I know I can have her. I just know it.
I lost track of the time hours ago. But it’s probably early morning by this point. I’ve been up all night looking for a cure for this sexpot beauty.
The phone rings. It’s John, Mia’s dad.
“Mia’s been rushed to the emergency room,” says John, breathless.
My heart starts to pound.
“What happened?”
“Some contamination. We don’t know. We found her in her room passed out. They’re worried she’s going to go into a coma…”
Chapter 6
Mia
I wake up in a hospital bed. My whole body feels stiff and painful, like I’ve been run over by a truck but don’t remember it.

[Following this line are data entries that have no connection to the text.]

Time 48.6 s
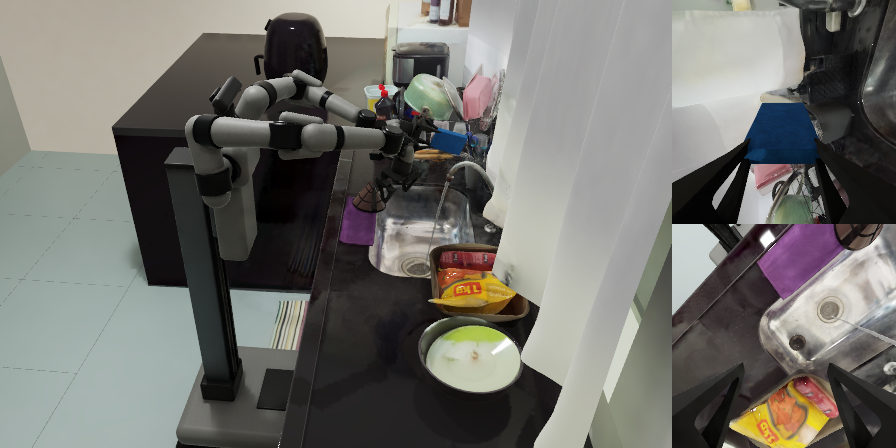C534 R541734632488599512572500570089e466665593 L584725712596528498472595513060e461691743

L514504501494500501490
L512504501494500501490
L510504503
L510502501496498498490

I don’t have any memory of how I wound up here, but it’s not hard to put the pieces together. I must have had another allergy attack. Although this must have been a worse one than usual, because I can’t remember my body feeling this bad.
Plastic sheeting surrounds my bed, creating my own hypoallergenic bubble within the hospital. A normal hospital, with all its sanitary precautions, isn’t enough to keep me safe. No, I’m so weird and my body is so deranged that I need a special place just for myself, or else I’ll pass out again, who knows how many times and for how long.

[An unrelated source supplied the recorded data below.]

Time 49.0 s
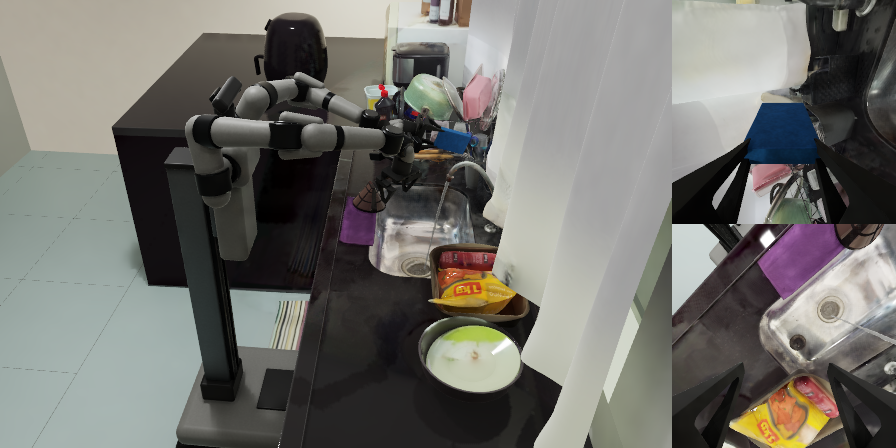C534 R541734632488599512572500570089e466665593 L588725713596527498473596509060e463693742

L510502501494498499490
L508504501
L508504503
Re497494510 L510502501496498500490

The curtains start to move, rippling back and forth.
God, am I starting to hallucinate? I don’t need to that to my list of symptoms, do I?
Suddenly, a face appears, and I realize that I’m just exhausted—I’m not hallucinating. There’s an actual person there.
It takes me a couple seconds to recognize who it is.
It’s Liam.
God, that’s the last person I want to see here. I really don’t want Liam to see me in this state. Who knows what my hair looks like, and my skin is probably all blotchy and inflamed from whatever allergy attack I had.